(JTA) — A meeting between Israeli and Palestinian negotiators ended without an agreement to resume peace talks, a Palestinian official said.
The meeting held Thursday in Jerusalem sought a framework that would allow talks to continue for another nine months. It lasted five hours, and the atmosphere was chilly, the unnamed official told the French news agency AFP Friday.
U.S. peace envoy Martin Indyk is scheduled to meet with the Palestinian and Israeli teams separately on Friday, AFP reported.
The talks Thursday were “very difficult”, the Palestinian source said. “The gap … is still wide.” According to Army Radio, attending the talks Thursday were Israel’s justice minister, Tzipi Livni, Palestinian negotiator Saeb Erekat and Indyk.

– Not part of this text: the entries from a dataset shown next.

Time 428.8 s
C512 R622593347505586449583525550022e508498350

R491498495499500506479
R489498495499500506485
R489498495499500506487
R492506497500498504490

The negotiators were discussing ways to reach an agreement on a framework for peace talks beyond the April 29 deadline originally set by U.S. Secretary of State John Kerry. Talks were put on hold earlier this month after Israel failed to meet a March 29 deadline to free the final batch of 26 of 104 prisoners it agreed to release at the outset of the talks.
In response, the Palestinian Authority applied for membership in several international conventions, a process it had agreed to suspend as long as talks were ongoing.
One critical area of disagreement has been over whether Israeli Arab citizens should be included in the prisoner release, as the Palestinian Authority has demanded.